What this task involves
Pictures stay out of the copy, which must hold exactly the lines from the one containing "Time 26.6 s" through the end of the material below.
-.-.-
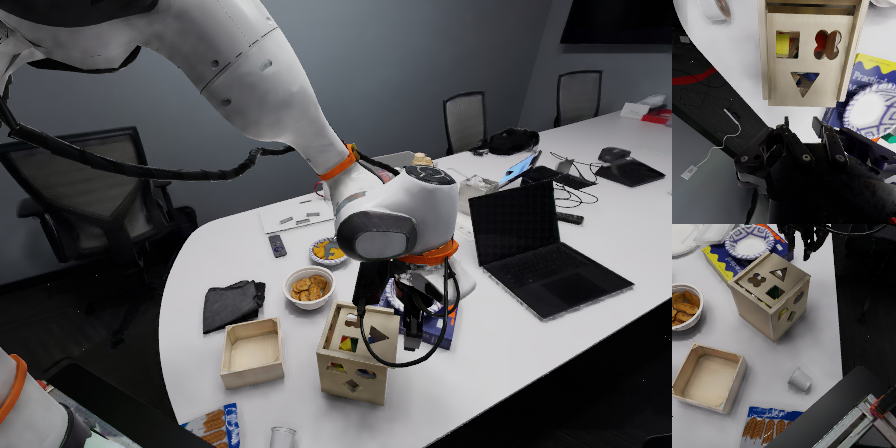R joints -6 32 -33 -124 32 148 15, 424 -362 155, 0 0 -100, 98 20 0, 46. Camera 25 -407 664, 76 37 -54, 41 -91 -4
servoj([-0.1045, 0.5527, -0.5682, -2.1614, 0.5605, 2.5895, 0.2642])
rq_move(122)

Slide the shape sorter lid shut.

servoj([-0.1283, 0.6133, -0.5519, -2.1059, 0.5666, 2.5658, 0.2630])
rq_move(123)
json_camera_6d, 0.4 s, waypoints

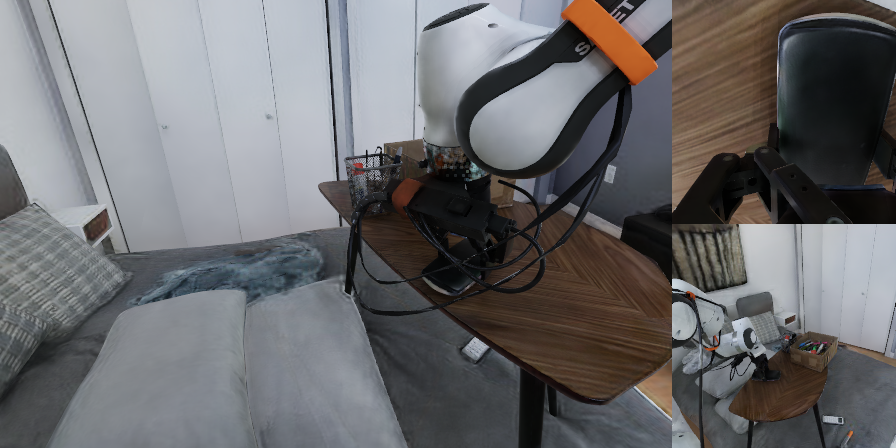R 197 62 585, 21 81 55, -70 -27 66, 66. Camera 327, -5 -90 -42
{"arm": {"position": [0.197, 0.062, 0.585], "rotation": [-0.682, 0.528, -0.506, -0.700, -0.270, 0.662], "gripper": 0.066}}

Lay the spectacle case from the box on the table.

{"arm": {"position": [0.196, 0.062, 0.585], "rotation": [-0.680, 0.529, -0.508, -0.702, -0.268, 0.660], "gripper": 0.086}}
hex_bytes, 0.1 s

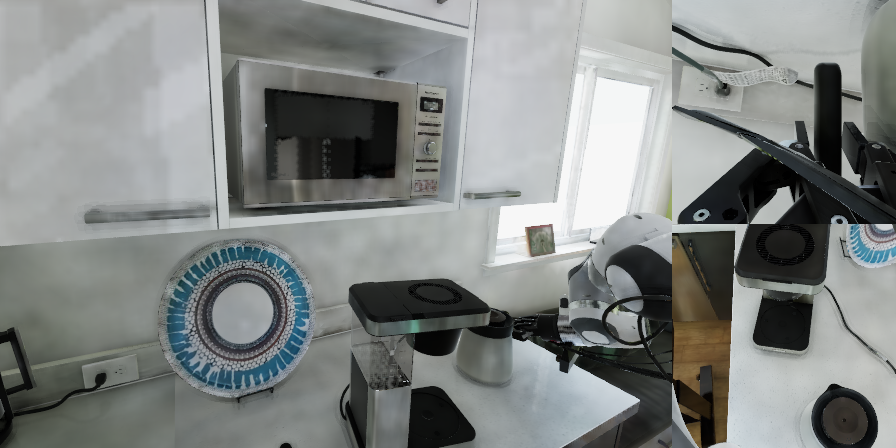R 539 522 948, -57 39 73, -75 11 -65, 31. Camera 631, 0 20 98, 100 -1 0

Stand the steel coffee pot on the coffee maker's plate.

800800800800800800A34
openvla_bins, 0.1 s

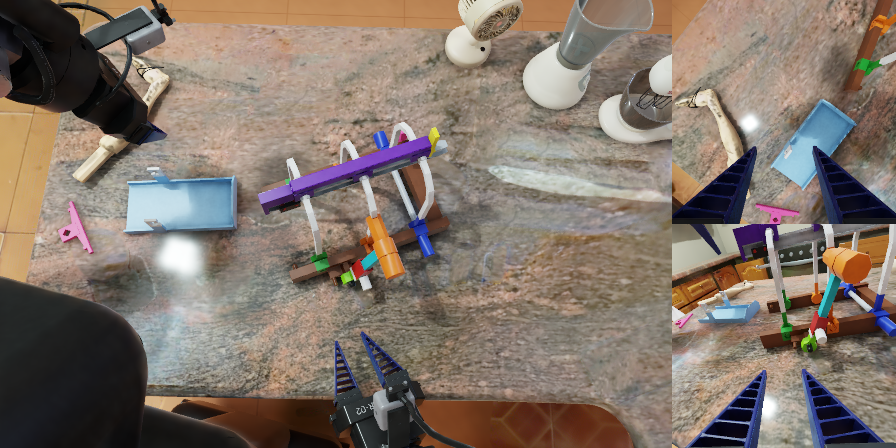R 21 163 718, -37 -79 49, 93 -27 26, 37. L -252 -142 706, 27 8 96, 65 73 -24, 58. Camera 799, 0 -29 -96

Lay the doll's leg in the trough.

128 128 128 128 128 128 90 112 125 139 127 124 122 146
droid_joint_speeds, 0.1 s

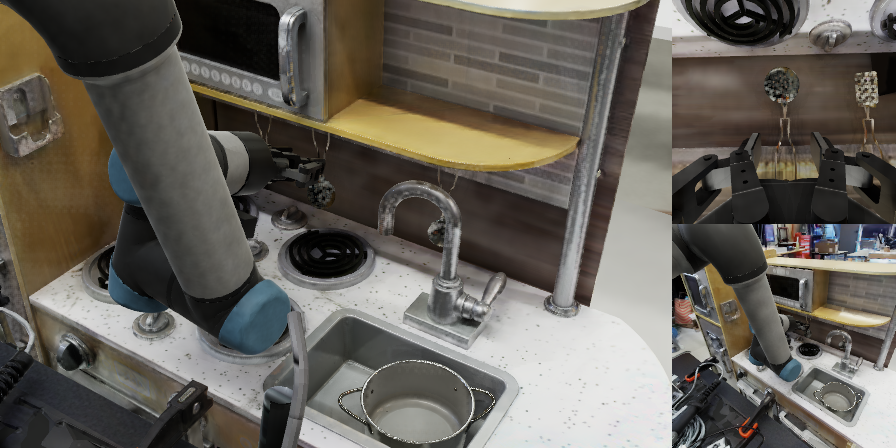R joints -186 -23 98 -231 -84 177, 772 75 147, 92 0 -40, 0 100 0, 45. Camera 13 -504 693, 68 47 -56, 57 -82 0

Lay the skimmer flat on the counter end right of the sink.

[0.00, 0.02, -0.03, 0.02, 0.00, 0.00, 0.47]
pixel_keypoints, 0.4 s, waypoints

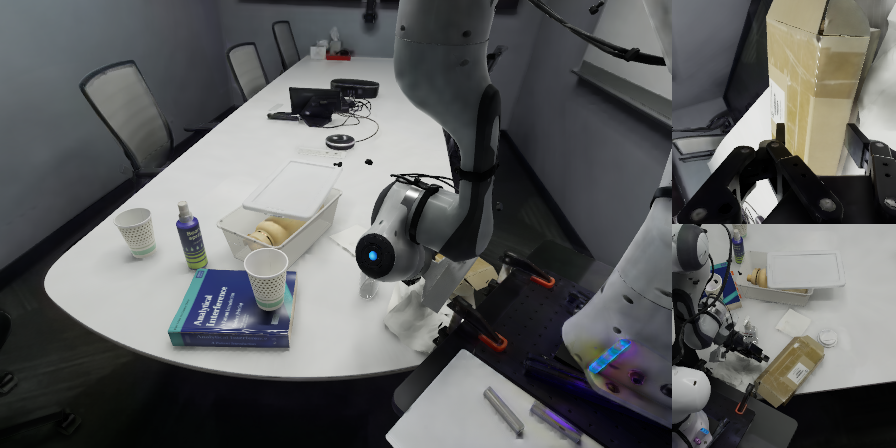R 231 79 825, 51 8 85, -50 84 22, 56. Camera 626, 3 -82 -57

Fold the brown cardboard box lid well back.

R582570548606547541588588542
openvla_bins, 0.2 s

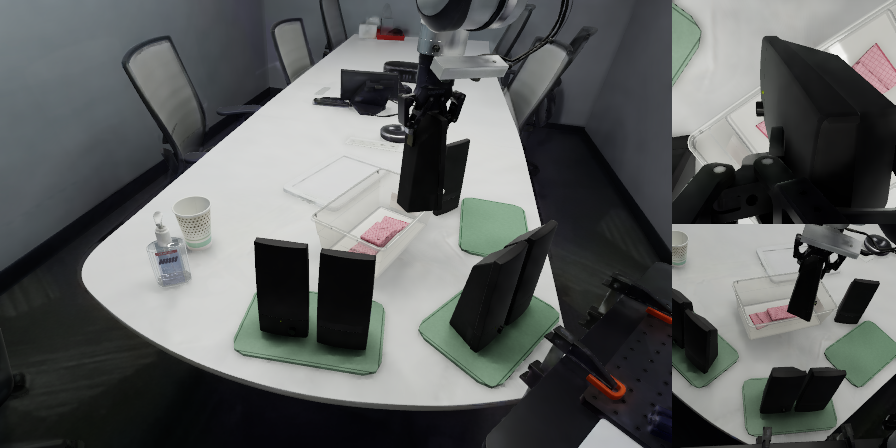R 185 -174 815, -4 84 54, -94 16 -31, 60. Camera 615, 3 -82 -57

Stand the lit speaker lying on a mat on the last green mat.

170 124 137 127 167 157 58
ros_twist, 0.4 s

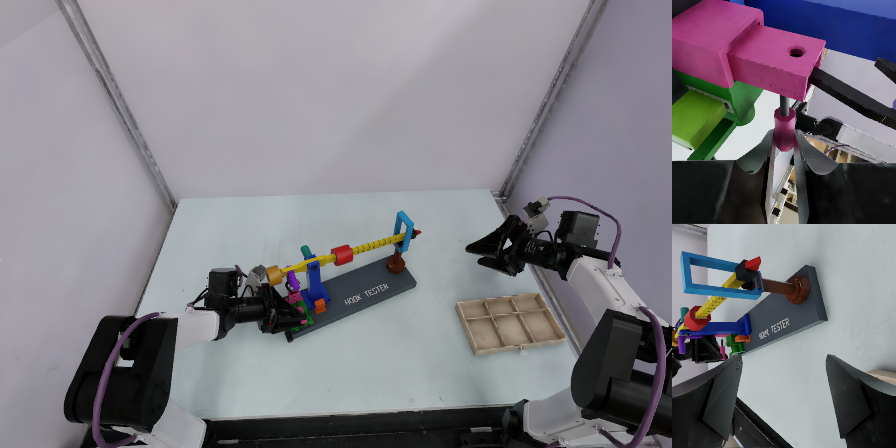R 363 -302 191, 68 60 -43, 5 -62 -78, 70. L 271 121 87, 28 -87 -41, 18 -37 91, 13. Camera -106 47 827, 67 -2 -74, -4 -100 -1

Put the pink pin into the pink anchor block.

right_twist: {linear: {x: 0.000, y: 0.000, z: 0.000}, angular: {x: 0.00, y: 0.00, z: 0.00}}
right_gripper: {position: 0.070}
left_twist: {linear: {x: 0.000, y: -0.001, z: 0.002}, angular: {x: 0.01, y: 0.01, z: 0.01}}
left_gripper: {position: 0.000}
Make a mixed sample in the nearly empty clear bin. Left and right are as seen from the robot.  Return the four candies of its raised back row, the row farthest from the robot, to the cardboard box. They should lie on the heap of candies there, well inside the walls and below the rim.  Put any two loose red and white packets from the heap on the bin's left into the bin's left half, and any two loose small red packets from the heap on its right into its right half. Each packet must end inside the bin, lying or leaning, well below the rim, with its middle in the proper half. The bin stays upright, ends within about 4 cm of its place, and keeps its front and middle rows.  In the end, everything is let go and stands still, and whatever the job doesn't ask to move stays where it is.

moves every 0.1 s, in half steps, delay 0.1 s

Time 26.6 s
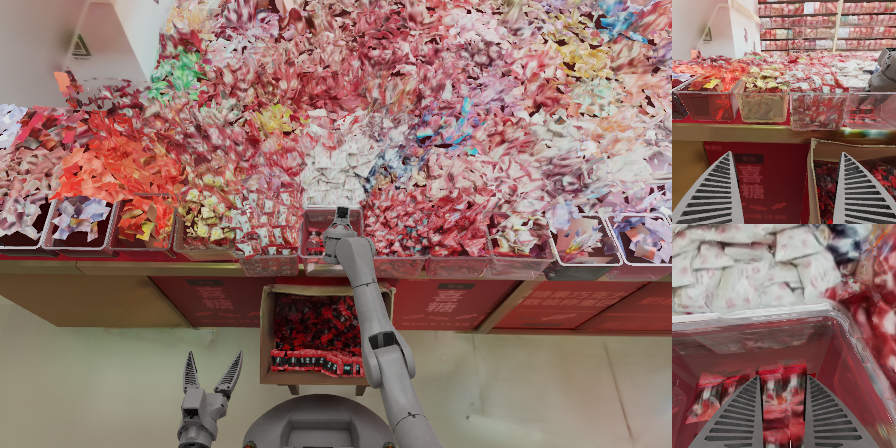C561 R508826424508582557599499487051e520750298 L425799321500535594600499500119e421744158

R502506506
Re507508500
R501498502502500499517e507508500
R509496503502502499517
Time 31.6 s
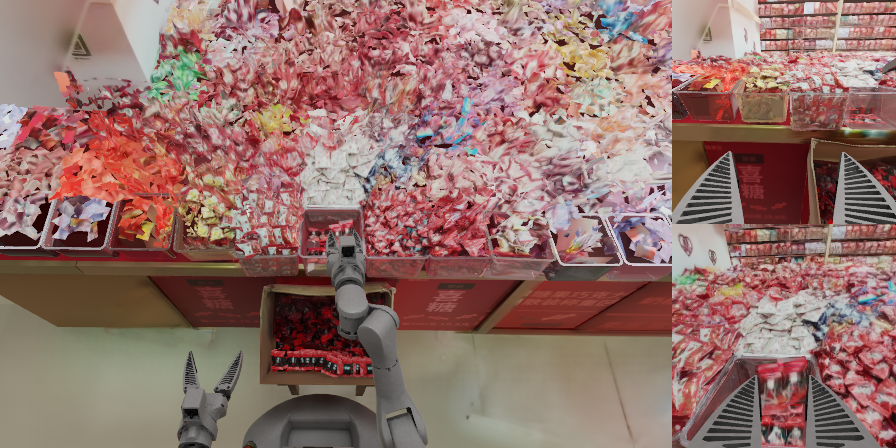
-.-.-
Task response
Time 26.6 s
C561 R508826424508582557599499487051e520750298 L425799321500535594600499500119e421744158

R502506506
Re507508500
R501498502502500499517e507508500
R509496503502502499517
Time 31.6 s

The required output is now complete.